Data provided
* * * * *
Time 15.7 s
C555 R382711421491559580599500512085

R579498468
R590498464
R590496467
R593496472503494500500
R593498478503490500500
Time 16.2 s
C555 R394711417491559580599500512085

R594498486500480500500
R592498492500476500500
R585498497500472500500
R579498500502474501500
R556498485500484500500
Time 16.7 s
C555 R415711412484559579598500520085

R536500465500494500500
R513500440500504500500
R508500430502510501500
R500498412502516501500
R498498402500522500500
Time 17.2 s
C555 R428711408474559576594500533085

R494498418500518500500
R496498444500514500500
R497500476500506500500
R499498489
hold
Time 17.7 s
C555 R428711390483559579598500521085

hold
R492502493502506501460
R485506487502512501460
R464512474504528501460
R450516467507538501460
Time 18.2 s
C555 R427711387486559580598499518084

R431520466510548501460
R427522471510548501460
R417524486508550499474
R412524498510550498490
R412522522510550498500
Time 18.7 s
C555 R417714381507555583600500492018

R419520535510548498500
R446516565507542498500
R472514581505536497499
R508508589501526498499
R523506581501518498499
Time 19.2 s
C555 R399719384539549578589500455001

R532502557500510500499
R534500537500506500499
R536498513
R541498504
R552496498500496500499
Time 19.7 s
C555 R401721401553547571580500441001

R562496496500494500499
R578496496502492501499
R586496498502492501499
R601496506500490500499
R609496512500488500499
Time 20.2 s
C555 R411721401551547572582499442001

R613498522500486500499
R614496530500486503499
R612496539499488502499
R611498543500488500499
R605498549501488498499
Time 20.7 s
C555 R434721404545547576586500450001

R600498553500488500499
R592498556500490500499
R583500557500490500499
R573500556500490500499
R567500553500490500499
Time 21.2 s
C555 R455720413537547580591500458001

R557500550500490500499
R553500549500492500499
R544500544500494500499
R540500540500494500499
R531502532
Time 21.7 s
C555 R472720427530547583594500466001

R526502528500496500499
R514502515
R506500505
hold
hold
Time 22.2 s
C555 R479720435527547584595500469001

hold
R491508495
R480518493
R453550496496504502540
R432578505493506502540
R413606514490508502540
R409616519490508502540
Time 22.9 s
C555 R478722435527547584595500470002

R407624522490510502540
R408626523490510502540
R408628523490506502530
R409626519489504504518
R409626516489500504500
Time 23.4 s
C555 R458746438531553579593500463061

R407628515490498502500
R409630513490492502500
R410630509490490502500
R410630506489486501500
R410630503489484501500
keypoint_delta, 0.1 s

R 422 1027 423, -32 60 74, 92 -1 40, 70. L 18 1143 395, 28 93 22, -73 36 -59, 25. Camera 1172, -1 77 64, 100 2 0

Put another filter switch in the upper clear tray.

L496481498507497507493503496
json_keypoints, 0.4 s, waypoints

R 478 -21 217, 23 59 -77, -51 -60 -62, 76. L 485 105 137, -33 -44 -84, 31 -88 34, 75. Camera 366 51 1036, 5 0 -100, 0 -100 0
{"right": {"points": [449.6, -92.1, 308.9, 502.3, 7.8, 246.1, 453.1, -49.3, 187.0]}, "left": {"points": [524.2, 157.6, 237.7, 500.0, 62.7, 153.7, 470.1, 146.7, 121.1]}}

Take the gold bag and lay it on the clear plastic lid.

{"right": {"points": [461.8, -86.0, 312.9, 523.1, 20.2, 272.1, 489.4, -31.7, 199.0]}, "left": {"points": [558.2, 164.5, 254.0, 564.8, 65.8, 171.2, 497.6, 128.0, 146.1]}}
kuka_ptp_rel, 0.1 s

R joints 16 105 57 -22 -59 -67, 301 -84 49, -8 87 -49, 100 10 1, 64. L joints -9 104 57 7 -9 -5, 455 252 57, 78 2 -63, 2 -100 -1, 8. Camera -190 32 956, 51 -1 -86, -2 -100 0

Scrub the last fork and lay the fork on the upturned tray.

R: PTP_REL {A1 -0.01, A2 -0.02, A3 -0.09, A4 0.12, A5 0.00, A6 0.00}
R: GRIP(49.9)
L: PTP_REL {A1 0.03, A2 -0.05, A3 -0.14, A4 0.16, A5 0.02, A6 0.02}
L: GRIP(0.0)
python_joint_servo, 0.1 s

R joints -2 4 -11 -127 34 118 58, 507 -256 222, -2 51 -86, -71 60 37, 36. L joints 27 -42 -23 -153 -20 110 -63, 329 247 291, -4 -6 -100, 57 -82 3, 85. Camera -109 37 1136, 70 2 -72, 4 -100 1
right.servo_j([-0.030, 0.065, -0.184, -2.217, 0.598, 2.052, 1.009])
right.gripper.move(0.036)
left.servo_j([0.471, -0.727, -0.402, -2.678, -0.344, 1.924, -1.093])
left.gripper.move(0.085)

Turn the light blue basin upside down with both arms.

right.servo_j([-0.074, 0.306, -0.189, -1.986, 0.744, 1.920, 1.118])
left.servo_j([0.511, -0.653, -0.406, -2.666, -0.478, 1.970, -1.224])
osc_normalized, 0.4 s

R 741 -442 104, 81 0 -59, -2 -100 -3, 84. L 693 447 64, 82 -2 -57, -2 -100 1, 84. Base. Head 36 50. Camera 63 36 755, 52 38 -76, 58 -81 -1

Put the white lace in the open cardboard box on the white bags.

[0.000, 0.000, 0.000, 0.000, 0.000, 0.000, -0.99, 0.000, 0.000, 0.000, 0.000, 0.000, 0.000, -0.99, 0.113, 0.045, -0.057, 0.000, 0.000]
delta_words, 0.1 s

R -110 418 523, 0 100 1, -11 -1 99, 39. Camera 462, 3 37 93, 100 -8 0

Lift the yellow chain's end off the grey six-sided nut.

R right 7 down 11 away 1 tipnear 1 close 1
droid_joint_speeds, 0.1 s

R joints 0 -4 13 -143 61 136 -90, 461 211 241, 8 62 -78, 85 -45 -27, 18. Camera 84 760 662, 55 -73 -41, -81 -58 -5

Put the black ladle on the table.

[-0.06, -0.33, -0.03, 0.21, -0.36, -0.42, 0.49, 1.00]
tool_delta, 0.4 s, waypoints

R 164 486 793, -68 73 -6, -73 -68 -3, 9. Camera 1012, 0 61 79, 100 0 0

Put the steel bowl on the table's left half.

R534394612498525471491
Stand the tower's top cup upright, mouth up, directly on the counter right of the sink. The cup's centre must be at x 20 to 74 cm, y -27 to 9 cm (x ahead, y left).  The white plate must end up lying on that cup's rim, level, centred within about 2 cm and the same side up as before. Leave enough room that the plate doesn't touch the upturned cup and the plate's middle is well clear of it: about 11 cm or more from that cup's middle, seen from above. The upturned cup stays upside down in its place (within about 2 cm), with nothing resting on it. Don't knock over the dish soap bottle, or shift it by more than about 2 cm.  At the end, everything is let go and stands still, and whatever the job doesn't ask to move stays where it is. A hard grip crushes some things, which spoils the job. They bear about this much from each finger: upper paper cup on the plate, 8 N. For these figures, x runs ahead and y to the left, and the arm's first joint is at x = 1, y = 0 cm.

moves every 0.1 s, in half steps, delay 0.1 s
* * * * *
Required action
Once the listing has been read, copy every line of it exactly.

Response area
Time 15.7 s
C555 R382711421491559580599500512085

R579498468
R590498464
R590496467
R593496472503494500500
R593498478503490500500
Time 16.2 s
C555 R394711417491559580599500512085

R594498486500480500500
R592498492500476500500
R585498497500472500500
R579498500502474501500
R556498485500484500500
Time 16.7 s
C555 R415711412484559579598500520085

R536500465500494500500
R513500440500504500500
R508500430502510501500
R500498412502516501500
R498498402500522500500
Time 17.2 s
C555 R428711408474559576594500533085

R494498418500518500500
R496498444500514500500
R497500476500506500500
R499498489
hold
Time 17.7 s
C555 R428711390483559579598500521085

hold
R492502493502506501460
R485506487502512501460
R464512474504528501460
R450516467507538501460
Time 18.2 s
C555 R427711387486559580598499518084

R431520466510548501460
R427522471510548501460
R417524486508550499474
R412524498510550498490
R412522522510550498500
Time 18.7 s
C555 R417714381507555583600500492018

R419520535510548498500
R446516565507542498500
R472514581505536497499
R508508589501526498499
R523506581501518498499
Time 19.2 s
C555 R399719384539549578589500455001

R532502557500510500499
R534500537500506500499
R536498513
R541498504
R552496498500496500499
Time 19.7 s
C555 R401721401553547571580500441001

R562496496500494500499
R578496496502492501499
R586496498502492501499
R601496506500490500499
R609496512500488500499
Time 20.2 s
C555 R411721401551547572582499442001

R613498522500486500499
R614496530500486503499
R612496539499488502499
R611498543500488500499
R605498549501488498499
Time 20.7 s
C555 R434721404545547576586500450001

R600498553500488500499
R592498556500490500499
R583500557500490500499
R573500556500490500499
R567500553500490500499
Time 21.2 s
C555 R455720413537547580591500458001

R557500550500490500499
R553500549500492500499
R544500544500494500499
R540500540500494500499
R531502532
Time 21.7 s
C555 R472720427530547583594500466001

R526502528500496500499
R514502515
R506500505
hold
hold
Time 22.2 s
C555 R479720435527547584595500469001

hold
R491508495
R480518493
R453550496496504502540
R432578505493506502540
R413606514490508502540
R409616519490508502540
Time 22.9 s
C555 R478722435527547584595500470002

R407624522490510502540
R408626523490510502540
R408628523490506502530
R409626519489504504518
R409626516489500504500
Time 23.4 s
C555 R458746438531553579593500463061

R407628515490498502500
R409630513490492502500
R410630509490490502500
R410630506489486501500
R410630503489484501500
keypoint_delta, 0.1 s

R 422 1027 423, -32 60 74, 92 -1 40, 70. L 18 1143 395, 28 93 22, -73 36 -59, 25. Camera 1172, -1 77 64, 100 2 0

Put another filter switch in the upper clear tray.

L496481498507497507493503496
json_keypoints, 0.4 s, waypoints

R 478 -21 217, 23 59 -77, -51 -60 -62, 76. L 485 105 137, -33 -44 -84, 31 -88 34, 75. Camera 366 51 1036, 5 0 -100, 0 -100 0
{"right": {"points": [449.6, -92.1, 308.9, 502.3, 7.8, 246.1, 453.1, -49.3, 187.0]}, "left": {"points": [524.2, 157.6, 237.7, 500.0, 62.7, 153.7, 470.1, 146.7, 121.1]}}

Take the gold bag and lay it on the clear plastic lid.

{"right": {"points": [461.8, -86.0, 312.9, 523.1, 20.2, 272.1, 489.4, -31.7, 199.0]}, "left": {"points": [558.2, 164.5, 254.0, 564.8, 65.8, 171.2, 497.6, 128.0, 146.1]}}
kuka_ptp_rel, 0.1 s

R joints 16 105 57 -22 -59 -67, 301 -84 49, -8 87 -49, 100 10 1, 64. L joints -9 104 57 7 -9 -5, 455 252 57, 78 2 -63, 2 -100 -1, 8. Camera -190 32 956, 51 -1 -86, -2 -100 0

Scrub the last fork and lay the fork on the upturned tray.

R: PTP_REL {A1 -0.01, A2 -0.02, A3 -0.09, A4 0.12, A5 0.00, A6 0.00}
R: GRIP(49.9)
L: PTP_REL {A1 0.03, A2 -0.05, A3 -0.14, A4 0.16, A5 0.02, A6 0.02}
L: GRIP(0.0)
python_joint_servo, 0.1 s

R joints -2 4 -11 -127 34 118 58, 507 -256 222, -2 51 -86, -71 60 37, 36. L joints 27 -42 -23 -153 -20 110 -63, 329 247 291, -4 -6 -100, 57 -82 3, 85. Camera -109 37 1136, 70 2 -72, 4 -100 1
right.servo_j([-0.030, 0.065, -0.184, -2.217, 0.598, 2.052, 1.009])
right.gripper.move(0.036)
left.servo_j([0.471, -0.727, -0.402, -2.678, -0.344, 1.924, -1.093])
left.gripper.move(0.085)

Turn the light blue basin upside down with both arms.

right.servo_j([-0.074, 0.306, -0.189, -1.986, 0.744, 1.920, 1.118])
left.servo_j([0.511, -0.653, -0.406, -2.666, -0.478, 1.970, -1.224])
osc_normalized, 0.4 s

R 741 -442 104, 81 0 -59, -2 -100 -3, 84. L 693 447 64, 82 -2 -57, -2 -100 1, 84. Base. Head 36 50. Camera 63 36 755, 52 38 -76, 58 -81 -1

Put the white lace in the open cardboard box on the white bags.

[0.000, 0.000, 0.000, 0.000, 0.000, 0.000, -0.99, 0.000, 0.000, 0.000, 0.000, 0.000, 0.000, -0.99, 0.113, 0.045, -0.057, 0.000, 0.000]
delta_words, 0.1 s

R -110 418 523, 0 100 1, -11 -1 99, 39. Camera 462, 3 37 93, 100 -8 0

Lift the yellow chain's end off the grey six-sided nut.

R right 7 down 11 away 1 tipnear 1 close 1
droid_joint_speeds, 0.1 s

R joints 0 -4 13 -143 61 136 -90, 461 211 241, 8 62 -78, 85 -45 -27, 18. Camera 84 760 662, 55 -73 -41, -81 -58 -5

Put the black ladle on the table.

[-0.06, -0.33, -0.03, 0.21, -0.36, -0.42, 0.49, 1.00]
tool_delta, 0.4 s, waypoints

R 164 486 793, -68 73 -6, -73 -68 -3, 9. Camera 1012, 0 61 79, 100 0 0

Put the steel bowl on the table's left half.

R534394612498525471491
Stand the tower's top cup upright, mouth up, directly on the counter right of the sink. The cup's centre must be at x 20 to 74 cm, y -27 to 9 cm (x ahead, y left).  The white plate must end up lying on that cup's rim, level, centred within about 2 cm and the same side up as before. Leave enough room that the plate doesn't touch the upturned cup and the plate's middle is well clear of it: about 11 cm or more from that cup's middle, seen from above. The upturned cup stays upside down in its place (within about 2 cm), with nothing resting on it. Don't knock over the dish soap bottle, or shift it by more than about 2 cm.  At the end, everything is let go and stands still, and whatever the job doesn't ask to move stays where it is. A hard grip crushes some things, which spoils the job. They bear about this much from each finger: upper paper cup on the plate, 8 N. For these figures, x runs ahead and y to the left, and the arm's first joint is at x = 1, y = 0 cm.

moves every 0.1 s, in half steps, delay 0.1 s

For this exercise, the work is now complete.